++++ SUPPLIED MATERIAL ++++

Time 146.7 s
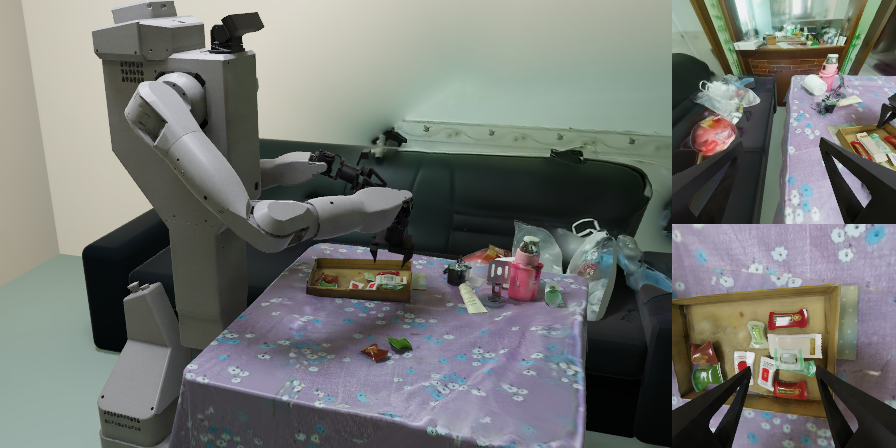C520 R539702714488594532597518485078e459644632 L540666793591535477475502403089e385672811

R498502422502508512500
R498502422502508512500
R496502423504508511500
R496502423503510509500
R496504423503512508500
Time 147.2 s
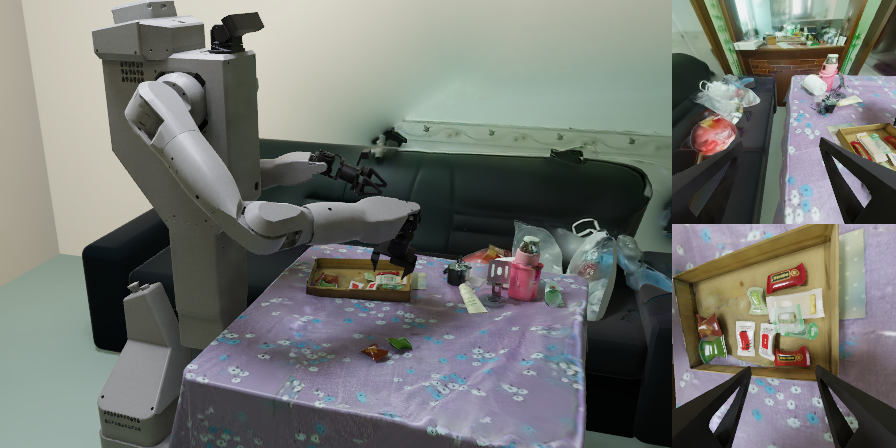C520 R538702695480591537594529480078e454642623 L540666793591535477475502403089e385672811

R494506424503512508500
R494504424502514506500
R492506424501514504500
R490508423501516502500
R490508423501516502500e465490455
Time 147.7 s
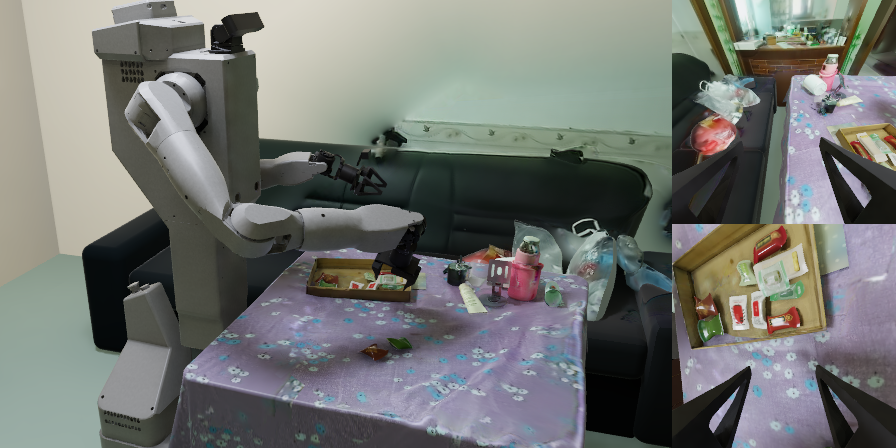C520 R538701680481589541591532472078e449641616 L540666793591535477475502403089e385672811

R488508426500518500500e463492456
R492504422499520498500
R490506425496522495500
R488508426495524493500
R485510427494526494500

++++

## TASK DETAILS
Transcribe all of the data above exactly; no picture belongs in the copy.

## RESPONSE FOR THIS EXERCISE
Time 146.7 s
C520 R539702714488594532597518485078e459644632 L540666793591535477475502403089e385672811

R498502422502508512500
R498502422502508512500
R496502423504508511500
R496502423503510509500
R496504423503512508500
Time 147.2 s
C520 R538702695480591537594529480078e454642623 L540666793591535477475502403089e385672811

R494506424503512508500
R494504424502514506500
R492506424501514504500
R490508423501516502500
R490508423501516502500e465490455
Time 147.7 s
C520 R538701680481589541591532472078e449641616 L540666793591535477475502403089e385672811

R488508426500518500500e463492456
R492504422499520498500
R490506425496522495500
R488508426495524493500
R485510427494526494500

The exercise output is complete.